キューのポインタeeqは、eep.1相当としてDUPされており、この処理に入る前にeep=開始位置,0 で開始位置指定と同時にクリアしています。
ちなみに、面積検査のときは左上から右下の各パネル番号を順次開始位置として処理し、張替え範囲探索の場合はクリックしたパネルを開始位置として処理します。
では各コードの詳細について。

sffq=eep	; キュー先頭に開始位置の値を登録

ループ内では、sffqから調査対象を取り出して処理していますので、調査開始位置をキューの先頭に入れておきます。

if( cnt>eeq ){ break }	; キューの末尾まで到達済みなら調査終了

無限ループの体裁になっているので、調査対象の残りが無くなったことをもってBreakします。

c0=sffq(cnt)

キューから調査対処の位置情報を取り出します。

if((mapf(c0)!=emapf)|mapg(c0)|mapd(c0)<grpchklim){}else{<処理>}

調査対処の各種マップ値を判定し、
 調査開始位置の色(emapfに代入済)と異なる色、グループ値が0以外、パネル状態が閾値grpchklim未満、
のどれにも当てはまらない場合に<処理>を実行します。
素直に書くなら

		if((mapf(c0)==emapf)&(mapg(c0)==0)&(mapd(c0)>=grpchklim)){<処理>}

ですが、先のようにすると2バイト削減になります。(今回は圧縮はほどほどでよいのですが、習性には抗えず…)
grpchklimは、パネル生成やり直しや狭小領域の判定では-100を使い、mapdのとりうる値によらず連結対象としますが、クリックした張り替え範囲を判別する際は、32を使って生成済のパネルのみを連結対象としています。
(クリック時に生成済以外のパネルを含めると、生成中のパネルを跨ぐような張り替えが起きて違和感があるので)

mapg(c0)=sffq; 該当セルのmapgにグループ番号(開始位置)をマークして調査済にする

グループ番号には、調査開始位置の値を使います。
それを該当パネルのグループマップに設定することで、所属グループ確定&調査済にしています。
(これにより、マップクリアするまでは、グループ番号が確定済のパネルを開始位置とした判別処理は、素通りになります。)

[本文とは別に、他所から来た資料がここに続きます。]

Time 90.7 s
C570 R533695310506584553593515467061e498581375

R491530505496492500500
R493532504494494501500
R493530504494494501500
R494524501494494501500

mapc(sffq)+	;	グループのパネル数をカウントアップ

パネル数は、調査開始位置(グループ番号が示す)の要素にのみ格納しています。

repeat 4	;上下左右のセルに範囲拡張する。※Size優先で無条件に拡張
	eeq+:sffq(eeq)=c0+du(cnt)	; 対象とする位置を計算して登録
loop 

調査対象のパネルの周囲(上下左右)4カ所について、調査対象とするようにキューに追加登録します。
調査済のところも含まれることがありますが、上のifで除外されるので構わず登録。


壁以外のすべてのパネルを起点としてこの判別処理を繰り返していくと、パネルの領域判別と面積計算が出来上がります。